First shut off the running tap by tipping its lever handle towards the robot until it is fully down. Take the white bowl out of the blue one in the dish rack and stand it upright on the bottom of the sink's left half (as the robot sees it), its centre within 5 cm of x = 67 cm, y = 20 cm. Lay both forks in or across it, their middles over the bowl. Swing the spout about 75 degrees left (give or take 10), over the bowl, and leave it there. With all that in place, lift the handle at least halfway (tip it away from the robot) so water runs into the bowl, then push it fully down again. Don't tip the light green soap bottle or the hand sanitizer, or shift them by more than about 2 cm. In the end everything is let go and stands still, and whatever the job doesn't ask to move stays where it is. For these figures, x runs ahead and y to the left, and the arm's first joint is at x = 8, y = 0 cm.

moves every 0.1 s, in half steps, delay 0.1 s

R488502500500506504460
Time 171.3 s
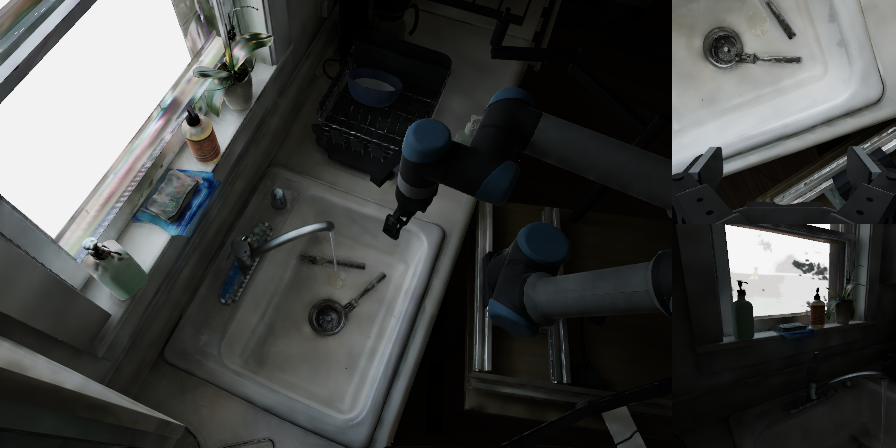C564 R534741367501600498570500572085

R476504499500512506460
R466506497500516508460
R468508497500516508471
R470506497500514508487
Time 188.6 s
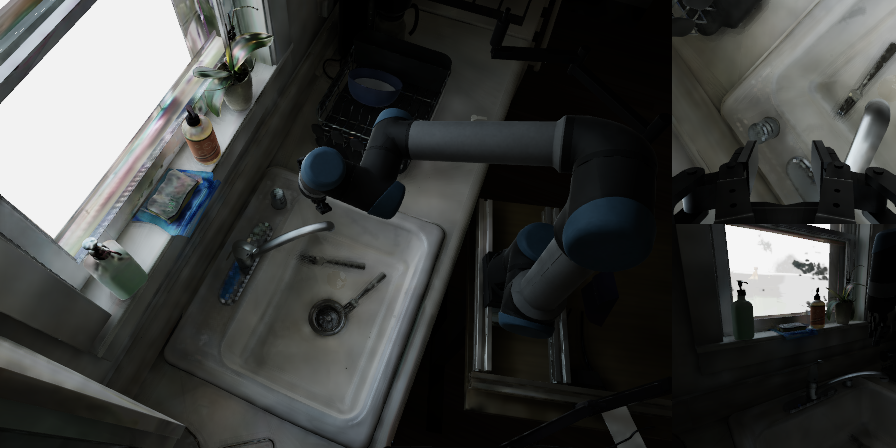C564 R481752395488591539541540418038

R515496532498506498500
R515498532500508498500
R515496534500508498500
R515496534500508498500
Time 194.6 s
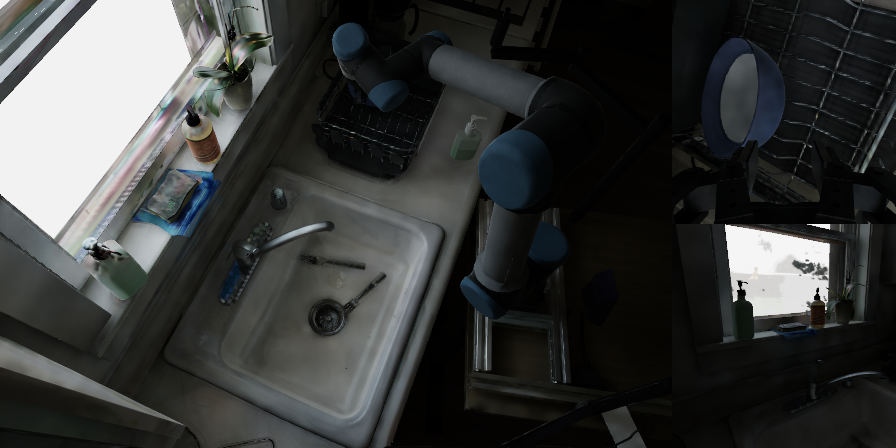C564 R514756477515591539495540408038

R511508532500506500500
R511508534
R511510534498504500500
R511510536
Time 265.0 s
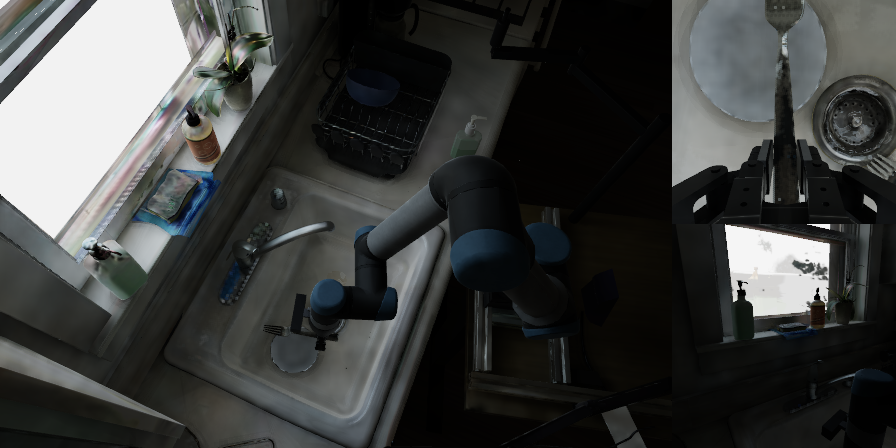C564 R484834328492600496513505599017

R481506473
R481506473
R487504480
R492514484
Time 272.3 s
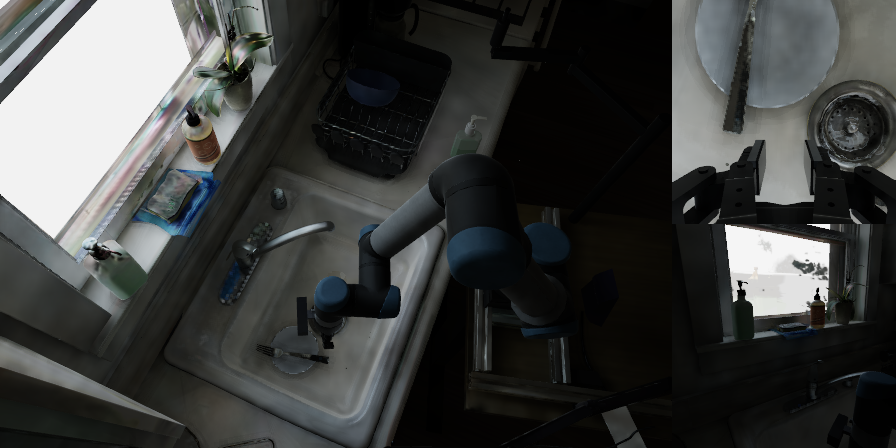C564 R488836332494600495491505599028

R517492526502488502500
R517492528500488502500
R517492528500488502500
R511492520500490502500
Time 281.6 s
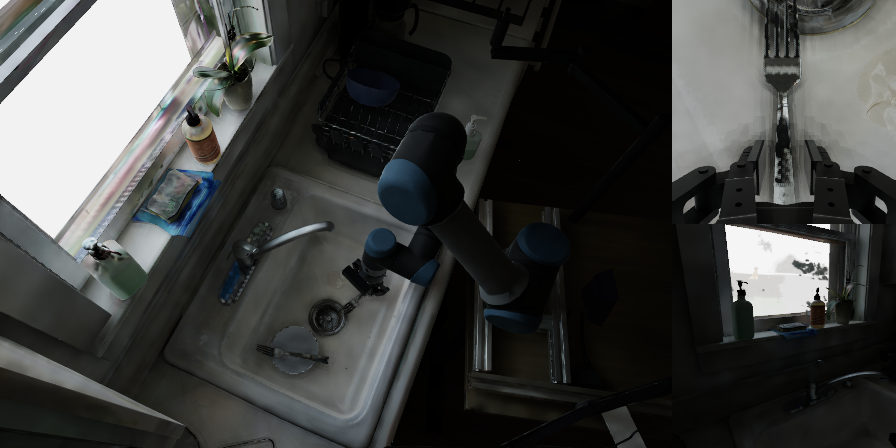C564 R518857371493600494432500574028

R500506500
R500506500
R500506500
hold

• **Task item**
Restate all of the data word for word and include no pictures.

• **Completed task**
First shut off the running tap by tipping its lever handle towards the robot until it is fully down. Take the white bowl out of the blue one in the dish rack and stand it upright on the bottom of the sink's left half (as the robot sees it), its centre within 5 cm of x = 67 cm, y = 20 cm. Lay both forks in or across it, their middles over the bowl. Swing the spout about 75 degrees left (give or take 10), over the bowl, and leave it there. With all that in place, lift the handle at least halfway (tip it away from the robot) so water runs into the bowl, then push it fully down again. Don't tip the light green soap bottle or the hand sanitizer, or shift them by more than about 2 cm. In the end everything is let go and stands still, and whatever the job doesn't ask to move stays where it is. For these figures, x runs ahead and y to the left, and the arm's first joint is at x = 8, y = 0 cm.

moves every 0.1 s, in half steps, delay 0.1 s

R488502500500506504460
Time 171.3 s
C564 R534741367501600498570500572085

R476504499500512506460
R466506497500516508460
R468508497500516508471
R470506497500514508487
Time 188.6 s
C564 R481752395488591539541540418038

R515496532498506498500
R515498532500508498500
R515496534500508498500
R515496534500508498500
Time 194.6 s
C564 R514756477515591539495540408038

R511508532500506500500
R511508534
R511510534498504500500
R511510536
Time 265.0 s
C564 R484834328492600496513505599017

R481506473
R481506473
R487504480
R492514484
Time 272.3 s
C564 R488836332494600495491505599028

R517492526502488502500
R517492528500488502500
R517492528500488502500
R511492520500490502500
Time 281.6 s
C564 R518857371493600494432500574028

R500506500
R500506500
R500506500
hold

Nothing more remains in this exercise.